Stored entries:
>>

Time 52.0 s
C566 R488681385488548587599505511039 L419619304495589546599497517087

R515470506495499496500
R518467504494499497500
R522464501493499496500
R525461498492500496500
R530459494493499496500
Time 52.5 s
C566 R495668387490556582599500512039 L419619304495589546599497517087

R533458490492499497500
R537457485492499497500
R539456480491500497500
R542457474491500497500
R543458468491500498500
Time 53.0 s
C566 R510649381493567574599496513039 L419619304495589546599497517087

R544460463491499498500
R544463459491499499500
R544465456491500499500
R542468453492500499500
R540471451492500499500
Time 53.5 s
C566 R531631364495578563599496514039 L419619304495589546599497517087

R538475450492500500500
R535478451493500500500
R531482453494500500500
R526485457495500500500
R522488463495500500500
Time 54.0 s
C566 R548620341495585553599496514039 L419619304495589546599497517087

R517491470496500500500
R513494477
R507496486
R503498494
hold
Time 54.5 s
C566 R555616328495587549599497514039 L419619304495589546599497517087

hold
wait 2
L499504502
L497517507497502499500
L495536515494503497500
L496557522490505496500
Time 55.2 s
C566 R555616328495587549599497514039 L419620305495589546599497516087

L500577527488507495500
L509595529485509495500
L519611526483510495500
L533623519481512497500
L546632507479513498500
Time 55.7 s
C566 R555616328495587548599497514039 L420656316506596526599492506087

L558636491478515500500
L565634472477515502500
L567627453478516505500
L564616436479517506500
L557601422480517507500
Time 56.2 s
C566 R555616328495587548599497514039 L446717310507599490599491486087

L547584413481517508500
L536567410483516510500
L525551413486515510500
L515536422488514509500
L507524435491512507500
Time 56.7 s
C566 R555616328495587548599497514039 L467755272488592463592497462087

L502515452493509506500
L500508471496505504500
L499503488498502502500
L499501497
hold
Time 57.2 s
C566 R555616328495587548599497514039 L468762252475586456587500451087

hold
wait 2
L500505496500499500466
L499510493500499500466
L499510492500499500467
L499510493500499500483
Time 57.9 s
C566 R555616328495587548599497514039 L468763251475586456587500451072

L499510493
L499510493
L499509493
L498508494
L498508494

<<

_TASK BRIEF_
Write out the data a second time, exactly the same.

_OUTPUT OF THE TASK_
Time 52.0 s
C566 R488681385488548587599505511039 L419619304495589546599497517087

R515470506495499496500
R518467504494499497500
R522464501493499496500
R525461498492500496500
R530459494493499496500
Time 52.5 s
C566 R495668387490556582599500512039 L419619304495589546599497517087

R533458490492499497500
R537457485492499497500
R539456480491500497500
R542457474491500497500
R543458468491500498500
Time 53.0 s
C566 R510649381493567574599496513039 L419619304495589546599497517087

R544460463491499498500
R544463459491499499500
R544465456491500499500
R542468453492500499500
R540471451492500499500
Time 53.5 s
C566 R531631364495578563599496514039 L419619304495589546599497517087

R538475450492500500500
R535478451493500500500
R531482453494500500500
R526485457495500500500
R522488463495500500500
Time 54.0 s
C566 R548620341495585553599496514039 L419619304495589546599497517087

R517491470496500500500
R513494477
R507496486
R503498494
hold
Time 54.5 s
C566 R555616328495587549599497514039 L419619304495589546599497517087

hold
wait 2
L499504502
L497517507497502499500
L495536515494503497500
L496557522490505496500
Time 55.2 s
C566 R555616328495587549599497514039 L419620305495589546599497516087

L500577527488507495500
L509595529485509495500
L519611526483510495500
L533623519481512497500
L546632507479513498500
Time 55.7 s
C566 R555616328495587548599497514039 L420656316506596526599492506087

L558636491478515500500
L565634472477515502500
L567627453478516505500
L564616436479517506500
L557601422480517507500
Time 56.2 s
C566 R555616328495587548599497514039 L446717310507599490599491486087

L547584413481517508500
L536567410483516510500
L525551413486515510500
L515536422488514509500
L507524435491512507500
Time 56.7 s
C566 R555616328495587548599497514039 L467755272488592463592497462087

L502515452493509506500
L500508471496505504500
L499503488498502502500
L499501497
hold
Time 57.2 s
C566 R555616328495587548599497514039 L468762252475586456587500451087

hold
wait 2
L500505496500499500466
L499510493500499500466
L499510492500499500467
L499510493500499500483
Time 57.9 s
C566 R555616328495587548599497514039 L468763251475586456587500451072

L499510493
L499510493
L499509493
L498508494
L498508494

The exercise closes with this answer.